Updating the npm module

Within package.json, update to a new release by changing the version number that follows the # in the dependency URL.

{
  "name": "myapp",
  "dependencies": {
    "origin-css": "~1.0.0"
  }
}

Development

Development of Origin happens in our primary branch, master. For stable versions, see the releases page. master will always be up to date with the latest changes, including those which have yet to be released.

Contributing

All team members should be contributing back to this repo in order to improve it. The process:

  1. Make sure you're up to date with the master branch (git fetch; git pull origin master)
  2. Branch off master (git checkout -b <your-branch-name>) and make your changes
  3. Increment the version numbers in _config.yml and package.json.
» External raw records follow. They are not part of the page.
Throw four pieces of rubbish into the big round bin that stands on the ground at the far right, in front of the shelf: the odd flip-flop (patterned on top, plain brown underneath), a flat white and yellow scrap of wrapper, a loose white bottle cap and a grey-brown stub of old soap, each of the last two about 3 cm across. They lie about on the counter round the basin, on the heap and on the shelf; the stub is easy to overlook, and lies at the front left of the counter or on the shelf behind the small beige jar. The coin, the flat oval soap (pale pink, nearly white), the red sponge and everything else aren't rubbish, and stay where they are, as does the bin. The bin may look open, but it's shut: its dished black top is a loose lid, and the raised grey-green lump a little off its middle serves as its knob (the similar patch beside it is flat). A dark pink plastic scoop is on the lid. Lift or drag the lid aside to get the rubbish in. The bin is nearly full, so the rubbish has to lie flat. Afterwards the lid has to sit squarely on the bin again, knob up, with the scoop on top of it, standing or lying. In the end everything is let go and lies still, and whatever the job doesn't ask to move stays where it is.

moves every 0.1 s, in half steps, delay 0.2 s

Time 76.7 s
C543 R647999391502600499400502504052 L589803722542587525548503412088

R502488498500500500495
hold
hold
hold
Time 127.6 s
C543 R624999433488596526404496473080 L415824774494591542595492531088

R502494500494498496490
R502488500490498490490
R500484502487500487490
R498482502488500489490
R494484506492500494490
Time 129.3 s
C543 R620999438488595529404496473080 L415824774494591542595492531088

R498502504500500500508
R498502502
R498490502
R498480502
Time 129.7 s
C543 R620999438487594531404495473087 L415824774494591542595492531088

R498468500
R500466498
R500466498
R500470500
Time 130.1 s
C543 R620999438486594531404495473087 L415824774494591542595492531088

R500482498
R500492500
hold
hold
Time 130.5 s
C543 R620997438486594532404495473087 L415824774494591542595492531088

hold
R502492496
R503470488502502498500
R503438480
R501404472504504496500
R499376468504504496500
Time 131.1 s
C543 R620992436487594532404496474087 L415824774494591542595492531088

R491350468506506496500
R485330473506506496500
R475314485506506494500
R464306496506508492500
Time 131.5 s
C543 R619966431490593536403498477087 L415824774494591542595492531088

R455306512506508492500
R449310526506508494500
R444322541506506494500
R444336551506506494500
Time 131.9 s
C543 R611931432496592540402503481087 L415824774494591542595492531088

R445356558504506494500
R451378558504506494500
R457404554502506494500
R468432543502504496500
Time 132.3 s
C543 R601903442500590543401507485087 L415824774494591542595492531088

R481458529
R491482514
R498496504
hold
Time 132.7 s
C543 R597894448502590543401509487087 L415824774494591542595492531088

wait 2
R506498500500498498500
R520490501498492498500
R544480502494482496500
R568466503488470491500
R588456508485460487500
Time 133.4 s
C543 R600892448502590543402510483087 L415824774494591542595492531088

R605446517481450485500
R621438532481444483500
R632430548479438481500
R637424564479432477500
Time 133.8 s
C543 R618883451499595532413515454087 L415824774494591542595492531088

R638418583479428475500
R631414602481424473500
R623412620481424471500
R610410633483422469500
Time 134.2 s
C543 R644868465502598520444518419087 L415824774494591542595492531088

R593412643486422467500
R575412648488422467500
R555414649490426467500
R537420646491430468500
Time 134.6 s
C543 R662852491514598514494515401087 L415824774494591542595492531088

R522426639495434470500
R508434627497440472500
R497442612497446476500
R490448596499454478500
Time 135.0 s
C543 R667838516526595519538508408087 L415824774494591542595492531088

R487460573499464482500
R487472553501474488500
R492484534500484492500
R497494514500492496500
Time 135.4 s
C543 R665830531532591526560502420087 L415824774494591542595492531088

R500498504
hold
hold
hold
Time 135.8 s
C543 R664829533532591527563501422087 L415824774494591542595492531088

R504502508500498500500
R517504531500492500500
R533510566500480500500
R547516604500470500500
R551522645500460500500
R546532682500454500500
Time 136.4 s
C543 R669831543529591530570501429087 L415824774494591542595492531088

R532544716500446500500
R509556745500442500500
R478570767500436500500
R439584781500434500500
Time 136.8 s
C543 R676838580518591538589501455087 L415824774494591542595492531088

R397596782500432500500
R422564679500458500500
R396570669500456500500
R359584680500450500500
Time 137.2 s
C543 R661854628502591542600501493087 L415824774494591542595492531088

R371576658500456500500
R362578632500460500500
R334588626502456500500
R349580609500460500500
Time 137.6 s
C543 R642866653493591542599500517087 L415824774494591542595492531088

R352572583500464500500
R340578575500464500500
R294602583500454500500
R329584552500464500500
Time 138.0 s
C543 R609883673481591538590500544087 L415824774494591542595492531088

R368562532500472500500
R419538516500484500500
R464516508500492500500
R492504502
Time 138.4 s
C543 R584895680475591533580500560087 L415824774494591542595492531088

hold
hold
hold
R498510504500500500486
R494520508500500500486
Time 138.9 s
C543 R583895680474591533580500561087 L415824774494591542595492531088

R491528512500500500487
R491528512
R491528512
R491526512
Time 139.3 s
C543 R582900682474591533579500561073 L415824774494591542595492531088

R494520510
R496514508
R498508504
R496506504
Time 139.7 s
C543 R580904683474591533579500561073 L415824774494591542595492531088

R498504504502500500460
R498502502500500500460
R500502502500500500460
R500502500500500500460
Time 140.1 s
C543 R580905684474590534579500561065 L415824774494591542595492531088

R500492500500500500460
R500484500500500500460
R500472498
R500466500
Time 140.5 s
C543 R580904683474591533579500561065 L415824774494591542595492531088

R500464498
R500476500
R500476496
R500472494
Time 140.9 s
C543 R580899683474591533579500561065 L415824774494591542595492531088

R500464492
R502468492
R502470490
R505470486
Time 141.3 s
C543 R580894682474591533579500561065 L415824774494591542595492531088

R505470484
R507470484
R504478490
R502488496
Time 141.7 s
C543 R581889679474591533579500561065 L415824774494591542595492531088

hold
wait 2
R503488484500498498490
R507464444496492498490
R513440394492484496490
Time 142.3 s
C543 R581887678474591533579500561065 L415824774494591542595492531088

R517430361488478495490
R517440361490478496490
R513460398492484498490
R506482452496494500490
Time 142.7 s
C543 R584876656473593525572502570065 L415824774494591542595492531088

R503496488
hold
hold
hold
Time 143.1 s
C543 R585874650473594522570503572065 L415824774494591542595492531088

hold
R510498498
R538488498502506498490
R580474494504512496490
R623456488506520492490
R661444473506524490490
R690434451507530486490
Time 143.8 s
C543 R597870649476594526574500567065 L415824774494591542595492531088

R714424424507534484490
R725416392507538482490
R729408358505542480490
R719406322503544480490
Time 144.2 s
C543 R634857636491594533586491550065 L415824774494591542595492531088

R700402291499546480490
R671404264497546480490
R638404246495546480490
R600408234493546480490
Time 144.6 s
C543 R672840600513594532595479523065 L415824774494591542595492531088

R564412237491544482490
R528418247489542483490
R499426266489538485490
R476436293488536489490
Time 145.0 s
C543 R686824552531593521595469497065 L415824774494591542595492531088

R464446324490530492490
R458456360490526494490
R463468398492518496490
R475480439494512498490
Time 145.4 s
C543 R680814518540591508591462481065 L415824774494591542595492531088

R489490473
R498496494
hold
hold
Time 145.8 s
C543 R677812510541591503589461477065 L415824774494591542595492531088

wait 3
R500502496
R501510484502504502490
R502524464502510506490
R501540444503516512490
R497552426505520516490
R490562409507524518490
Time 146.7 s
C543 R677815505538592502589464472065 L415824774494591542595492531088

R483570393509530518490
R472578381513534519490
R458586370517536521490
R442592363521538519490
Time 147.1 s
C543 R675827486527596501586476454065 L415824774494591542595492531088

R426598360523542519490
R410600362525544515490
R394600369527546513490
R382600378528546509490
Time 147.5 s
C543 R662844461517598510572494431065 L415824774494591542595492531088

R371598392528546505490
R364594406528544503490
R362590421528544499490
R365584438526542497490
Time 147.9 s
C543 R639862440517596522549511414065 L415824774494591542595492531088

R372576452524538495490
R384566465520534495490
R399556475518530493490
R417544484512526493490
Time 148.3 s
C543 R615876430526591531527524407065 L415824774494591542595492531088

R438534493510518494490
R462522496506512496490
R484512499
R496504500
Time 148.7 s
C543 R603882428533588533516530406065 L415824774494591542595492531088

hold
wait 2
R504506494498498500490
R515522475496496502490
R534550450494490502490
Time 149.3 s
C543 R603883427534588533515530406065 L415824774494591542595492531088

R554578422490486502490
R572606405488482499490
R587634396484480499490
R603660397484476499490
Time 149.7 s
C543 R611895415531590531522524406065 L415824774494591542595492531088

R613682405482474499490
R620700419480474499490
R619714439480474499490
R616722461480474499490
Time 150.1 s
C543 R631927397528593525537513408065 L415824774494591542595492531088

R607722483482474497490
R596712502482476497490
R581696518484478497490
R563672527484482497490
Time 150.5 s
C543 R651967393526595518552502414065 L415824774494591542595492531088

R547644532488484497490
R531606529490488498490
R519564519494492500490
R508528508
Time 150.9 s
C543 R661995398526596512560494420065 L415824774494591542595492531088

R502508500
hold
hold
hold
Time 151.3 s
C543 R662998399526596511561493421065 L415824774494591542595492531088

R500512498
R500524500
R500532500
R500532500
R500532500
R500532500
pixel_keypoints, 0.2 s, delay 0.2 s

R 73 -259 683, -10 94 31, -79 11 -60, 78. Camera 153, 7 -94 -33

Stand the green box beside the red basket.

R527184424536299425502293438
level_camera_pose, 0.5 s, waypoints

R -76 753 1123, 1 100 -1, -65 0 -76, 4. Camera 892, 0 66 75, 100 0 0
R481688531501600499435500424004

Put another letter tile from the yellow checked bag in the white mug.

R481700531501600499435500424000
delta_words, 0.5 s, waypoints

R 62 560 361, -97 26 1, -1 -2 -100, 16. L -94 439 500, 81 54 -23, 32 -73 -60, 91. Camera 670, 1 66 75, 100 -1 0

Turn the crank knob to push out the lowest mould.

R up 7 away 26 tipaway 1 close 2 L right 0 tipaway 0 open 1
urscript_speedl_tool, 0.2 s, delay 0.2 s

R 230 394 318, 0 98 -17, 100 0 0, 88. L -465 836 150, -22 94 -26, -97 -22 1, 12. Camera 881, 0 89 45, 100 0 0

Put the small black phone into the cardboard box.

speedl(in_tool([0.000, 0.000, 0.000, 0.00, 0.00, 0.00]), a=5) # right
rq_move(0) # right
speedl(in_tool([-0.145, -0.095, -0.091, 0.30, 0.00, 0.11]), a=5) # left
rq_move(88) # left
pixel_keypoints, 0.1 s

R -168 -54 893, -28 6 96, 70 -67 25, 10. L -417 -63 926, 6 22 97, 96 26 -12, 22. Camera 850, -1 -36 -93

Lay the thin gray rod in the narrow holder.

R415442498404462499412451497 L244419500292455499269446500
Generally: backwards-compatible fixes and smaller amendments to existing code are patches, new components and breaking changes count as minor releases, and full rewrites are major releases. See semver.org for detailed guidance.
  4. Push up your changes (git push origin <your-branch-name>) and write a helpful pull request describing your changes
  5. Ask a fellow designer or engineer to review your changes. Make any required changes, then merge your branch into master: git checkout master; git merge --no-ff <your-branch-name>
  6. Push up the new version of master (git push origin master).
  7. Create a new release with a useful description. If you’re making breaking changes, provide guidance in the release notes about what people will have to change in their projects (e.g. “rename instances of u-padding--none to u-padding--0”)
  8. Update the NPM package (npm publish). If you don't yet have access to update the NPM package, have someone in the design team add you as an owner.
  9. Consider updating Origin in projects that should receive these updates.

In addition, please read through our contributing guidelines. Included are directions for opening issues, coding standards, and notes on development.

All HTML and CSS should conform to the style guidelines.